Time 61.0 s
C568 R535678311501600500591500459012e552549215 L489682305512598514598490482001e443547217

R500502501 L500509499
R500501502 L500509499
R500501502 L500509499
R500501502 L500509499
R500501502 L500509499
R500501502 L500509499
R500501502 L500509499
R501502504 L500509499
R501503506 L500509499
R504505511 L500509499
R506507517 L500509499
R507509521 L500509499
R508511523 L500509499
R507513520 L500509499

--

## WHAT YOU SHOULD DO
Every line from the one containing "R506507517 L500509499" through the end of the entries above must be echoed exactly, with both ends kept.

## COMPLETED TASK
R506507517 L500509499
R507509521 L500509499
R508511523 L500509499
R507513520 L500509499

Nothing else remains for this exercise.